Selon Baba Ndiaye, les artistes ont eu "beaucoup d'échanges" avec des artistes venus de France, de Suisse, de Belgique, du Canada. L'ambassade des Etats-Unis est intervenue dans le domaine de la lecture en renforçant la bibliothèque du complexe, qui compte environ 11.000 livres
S'ajoutent à cela des programmes des renforcement des capacités des acteurs culturels pour leur permettre d'avoir une compréhension de l'environnement culturel, la participation d'acteurs culturels de la banlieue à des manifestations comme la Biennale d'art africain contemporain, le Festival national des arts et cultures, etc.
"Il y a un volet +coopération+ avec les ambassades des Etats-Unis, d'Allemagne, d'Israël, du Japon. Les programmes qui sont nés de ce volet ont permis la participation à de grands événements dans le pays", a relevé Baba Ndiaye.

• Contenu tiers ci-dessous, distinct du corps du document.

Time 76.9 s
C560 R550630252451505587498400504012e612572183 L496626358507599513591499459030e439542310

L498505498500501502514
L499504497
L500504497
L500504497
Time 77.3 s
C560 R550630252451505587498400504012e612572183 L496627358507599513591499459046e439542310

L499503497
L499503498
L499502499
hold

Au titre des activités, la Galerie du complexe a organisé plusieurs expositions nationales et internationales, des expositions thématiques sur les inondations, l'émigration clandestine, des programmes d'embellissement de la ville avec l'ambassade d'Allemagne, l'Organisation des migrations internationales, des échanges avec des artistes israéliens.
Estimant qu'on ne peut pas s'occuper que de culture, le directeur du complexe a dit qu'il y a aussi un volet social.
"Nous avons ouvert le complexe aux associations d'intérêt social et éducatif", a indiqué Baba Ndiaye, citant l'Association des handicapés de Pikine, Synergie Banlieue qui s'active dans la sensibilisation contre les infections sexuellement transmissibles (IST), des associations d'étudiants qui accompagnent l'administration du complexe dans l'animation culturelle.